Title
Illegal Occupation: Framing the Occupied Palestinian Territory
Abstract
Abstract: Illegal Occupation: the Framing of the Occupied Palestinian Territory
The article expands the international legal discourse on belligerent occupation by analyzing the nature of the normative regime of occupation, as distinct from the traditional focus on the legality of specific actions undertaken within it. Focusing on the Israeli occupation of the Palestinian territory, the article argues that this occupation has become illegal both intrinsically (i.e., in terms of the fundamental principles comprising the normative regime of occupation) and extrinsically (i.e., in terms of the international legal order which generates this normative regime as an exception to the normal order of sovereign equality between states).

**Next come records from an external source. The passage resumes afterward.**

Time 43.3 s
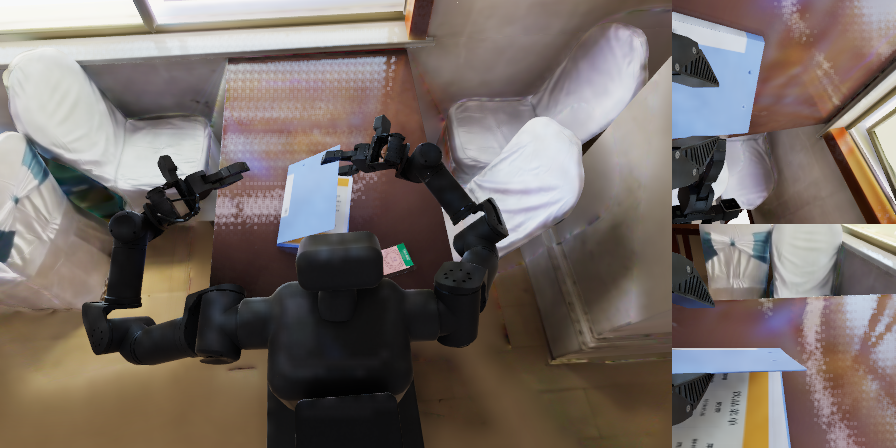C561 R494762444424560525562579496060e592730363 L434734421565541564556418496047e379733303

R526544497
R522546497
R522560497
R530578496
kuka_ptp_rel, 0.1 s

The intrinsic legality of an occupation is measured in relation to its three interrelated basic tenets: (a) Sovereignty and title in an occupied territory is not vested in the occupying power; in view of the principle of self-determination, it is vested in the occupied population; (b) The occupying power is entrusted with the management of public order and civil life in the occupied territory. In view of the principle of self-determination, the people under occupation are the beneficiaries of this trust. Their dispossession and subjugation is thus a violation of this trust; and (c) The occupation is temporary. It is neither permanent nor indefinite. The extrinsic legality of an occupation is to be measured by its exceptionality. Once the boundaries between the exception and the rule (as well as between occupation/ non occupation'; annexation/ non annexation; temporary/ indefinite) are blurred, the occupation becomes illegal. This is the nature of the Israeli occupation.